Restore from 2 days ago: 4 hours
Data loss: 2 days

Prevention: Immutable backups (object lock)
Automatic snap with encryption key rotation

Scenario 3: Accidental Data Deletion

Customer: "Oops, deleted all orders!"
Alert: 30 sec (monitoring detects data loss)
Restore: Select backup from 1 hour ago
Result: 1 hour data loss, 5 min restore

Without backup: Unrecoverable

Common Mistakes

Mistake 1: Never Testing Restore

❌ WRONG: "Backup process works, I'm sure restores work too"
Result: Can't actually restore when needed

✓ CORRECT: Monthly restore drills
- Restore to test instance
- Run queries to verify
- Document any issues

Mistake 2: Backup in Same Datacenter

❌ WRONG: Backups on same storage as primary
Regional disaster = data + backups lost

✓ CORRECT: 3-2-1 rule
- Primary: local
- Secondary: different AZ
- Tertiary: different region

Mistake 3: Unencrypted Backups

❌ WRONG: Backups with plaintext data
Anyone with S3 access can read sensitive data

✓ CORRECT: Encryption at rest + in transit
- S3 encryption (AES-256)
- TLS for upload
- Access control (IAM roles)

Design Checklist

  • RTO target defined?
  • RPO target defined?
  • Backup frequency matches RPO?
  • 3-2-1 backup rule implemented?
  • Offsite backups (different region)?
  • Encryption enabled?
  • Monthly restore tests?
  • Automated backup processes?
  • Monitoring and alerts?
  • Backup retention policy?
  • Cost calculated and justified?
  • Runbook for disaster recovery?

Next Steps

  1. Define RTO/RPO targets
  2. Design backup strategy
  3. Implement automated backups
  4. Setup offsite storage
  5. Test restore monthly
  6. Monitor backup health
  7. Document runbooks

References

Disaster Recovery Patterns

Recovery Strategies by Scenario

Data Corruption:

  • Detection: 30 minutes (monitoring)
  • Recovery: 30 minutes (restore from clean backup)
  • RTO: 1 hour, RPO: varies

Hardware Failure:

  • Detection: Immediate (health check)
  • Recovery: 5 minutes (promote replica)
  • RTO: 5 minutes, RPO: 0 (with sync replication)

Regional Outage:

  • Detection: 1 minute (DNS health check)
  • Recovery: 5 minutes (failover to backup region)
  • RTO: 5 minutes, RPO: 1 hour

Human Error (DELETE * FROM orders):

  • Detection: Hours (if noticed at all)
  • Recovery: Manual restore from backup
  • RTO: 2-4 hours, RPO: 24 hours (point-in-time recovery)

Backup Versioning

Keep multiple backup versions:

Daily: 7 versions (1 week)
Weekly: 4 versions (1 month)
Monthly: 12 versions (1 year)
Yearly: Keep all

Example schedule:
Mon backup → keep daily
Tue backup → keep daily
...
Sun backup → keep as weekly

Month 1 → keep as monthly
Month 2 → keep as monthly
...

Testing Restore Procedures

Types of tests:

  1. Backup integrity test: Verify backup file is not corrupted
  2. Restore to test environment: Actually restore and verify data
  3. Failover drill: Switch to backup system, run production load
  4. Rollback test: Can we revert bad changes?

Frequency:

  • Automated daily: Backup integrity
  • Weekly: Restore to test environment
  • Monthly: Failover drill
  • Quarterly: Full DR exercise

Cold Standby vs.
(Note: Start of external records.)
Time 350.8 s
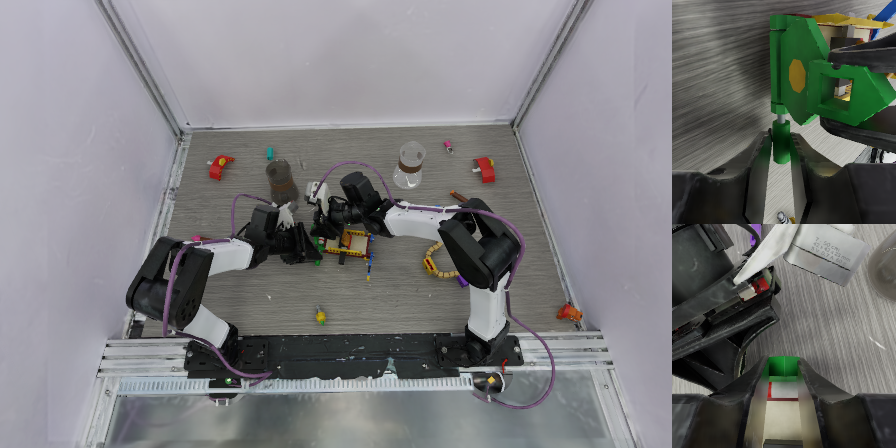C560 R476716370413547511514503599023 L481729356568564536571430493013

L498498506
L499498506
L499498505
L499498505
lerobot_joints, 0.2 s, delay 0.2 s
Hot Standby

Cold Standby:

  • Backup system powered off
  • Low cost, high RTO
  • Requires manual or automated provisioning
  • Good for: Non-critical services

Warm Standby:

  • Backup system running but not serving traffic
  • Medium cost, medium RTO
  • Automatic failover possible
  • Good for: Important services

Hot Standby (Active-Active):

  • Both systems serve traffic
  • High cost, low RTO
  • Requires conflict resolution
  • Good for: Critical services

Backup Encryption and Security

Encryption Best Practices

# Encrypt backup at rest
aws s3api put-object \
--bucket company-backups \
--key postgresql/backup.sql.gz \
--sse ServerSideEncryption=AES256 \
--body backup.sql.gz

# Or use AWS KMS
aws s3api put-object \
--bucket company-backups \
--key postgresql/backup.sql.gz \
--sse aws:kms \
--sse-kms-key-id arn:aws:kms:region:account:key/id \
--body backup.sql.gz

# TLS for upload
curl --tlsv1.2 -u user:pass -T backup.sql.gz \
https://backup-server.example.com/uploads/

Access Control

Principle of least privilege:

- Backup creator: Read/Write
- Restore operator: Read only (for backups > 30 days old)
- Auditor: List and metadata only

Off-site Storage

Protect against regional disasters:

  • Primary: us-west-2
  • Backup: us-east-1 (different region)
  • Archive: Cloud vault or tape (immutable)

Multi-cloud backup:

  • AWS S3 for primary
  • Google Cloud Storage for secondary
  • Azure Backup for tertiary

Recovery Metrics Dashboard

Track:

  • Last successful backup timestamp
  • Backup size and growth trend
  • Restore test success rate
  • Time to restore (measured weekly)
  • Data loss estimate (RPO)
  • Recovery cost estimate

Alerts:

  • Backup failed (24h no successful backup)
  • Backup size anomaly (2x increase)
  • Restore test failure
  • Backup older than RPO target

Conclusion

Disaster Recovery is critical for production systems:

  • RTO/RPO targets drive architecture
  • Backups are useless if untested
  • Multiple backup versions needed
  • Encrypt and store offsite

Implement:

  1. Daily backups
  2. Monthly restore tests
  3. Offsite storage (different region)
  4. Automated monitoring
  5. Documented runbooks

Cost is small vs. downtime risk. Budget accordingly.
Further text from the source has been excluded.